Pretzelmaker
- Logo since August 2023
- Type: Subsidiary
- Industry: Restaurant
- Predecessors: Pretzelmaker Pretzel Time
- Founded: 1991; 35 years ago
- Founder: Jeffery Tripp
- Headquarters: Atlanta, Georgia, United States
- Number of locations: 86 (2026)
- Area served: Canada Guam Philippines Saudi Arabia United States
- Key people: Christopher Dull (CEO)
- Products: Soft pretzels, smoothies, soft drinks
- Parent: FBG Bid Co.
- Website: pretzelmaker.com

= Pretzelmaker =

US bakery chain

Pretzelmaker is a chain of independently owned and operated franchised stores that specialize in hand-rolled pretzels, smoothies and cold beverages. It is a franchise brand in the portfolio of Global Franchise Group. It has 86 locations in the U.S.

== History ==

Former Pretzelmaker logos

Founder Jeffery Tripp opened the first Pretzelmaker store in 1991. He changed the name of the company to Pretzelmaker for nationwide franchising purposes. Charles L. Smith was the founding president of Pretzelmaker, Corporation with Bruce W. Stratford, Legal Council and CFO. J. Kelly Hansen and Stephen A. Thorpe ran the day-to-day operations as co-founders and VP of Sales and VP of Operations respectively. The brand quickly grew to more than 100 franchises sold, with 40 stores operating by 1995 when it was bought by a group of investors that helped make Pretzelmaker a mall mainstay, particularly in the West Coast. Don Cox, Marc Geman, Tony Joseph and Dale Fowler bought the company in 1995 with a small group of investors. In the next 36 months this group took the company from 11 opened stores to 288. Director of Operations Tony Joseph and his operation team were the driving force opening 7 locations a month. Mr. Joseph trained all franchisees US wide, Canada, South Korea, Thailand, Hong Kong and Singapore. In 1998 Pretzelmaker was voted the fastest growing food Franchise in the US according to Restaurant News and Entrepreneur Magazine. Dale Fowler was the Sr. Vice President of Marketing. Mr. Fowler put Pretzelmaker on the map with Media articles from the top newspapers and magazines from all over the US. Don Cox was the President until he was relieved of his duties in 1998. Marc Geman was the CEO until the company was sold in 1999.

Pretzel Time logo

The first Pretzel Time store opened in Trumbull, Connecticut. The company was originally incorporated as Mr. Pretzel Inc. in 1991, but quickly changed its name to Pretzel Time by the time it became a popularly franchised mall-based store in the Northeast.

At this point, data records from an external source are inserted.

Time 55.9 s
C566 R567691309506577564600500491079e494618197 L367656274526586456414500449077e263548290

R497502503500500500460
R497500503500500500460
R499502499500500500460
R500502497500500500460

In 1999, Mrs. Fields Famous Brands purchased Pretzelmaker. Later it sold the brands to NexCen in 2007 in a combined transaction total of $29.7 million. In 1996, Mrs. Fields had acquired the now-defunct Hot Sam which it merged with Pretzelmaker in 2005.

Global Franchise Group (GFG) purchased NexCen Franchise Management in 2010, and merged Pretzel Time and Pretzelmaker into one brand as Pretzelmaker. Pretzelmaker today is the second largest retailer of freshly baked, hand rolled and twisted pretzels.

On June 28, 2021, Global Franchise Group announced that it would be acquired by FAT Brands, owners of Fatburger and Johnny Rockets. The acquisition was completed on July 22.

On January 26, 2026, parent company FAT Brands filed for Chapter 11 bankruptcy protection in an effort to shed billions of dollars in debt. The company listed assets and liabilities between $1 billion and $10 billion. After receiving court approval for the sale of its assets, FBG Bid Co. officially acquired the remaining assets from FAT Brands for $595 million on June 18, 2026, including Pretzelmaker.

== Products ==
Pretzelmaker's line of pretzels includes 10 flavors, and a variety of dipping sauces are provided. It is the innovator of the Pretzel Dog and Pretzel Bites.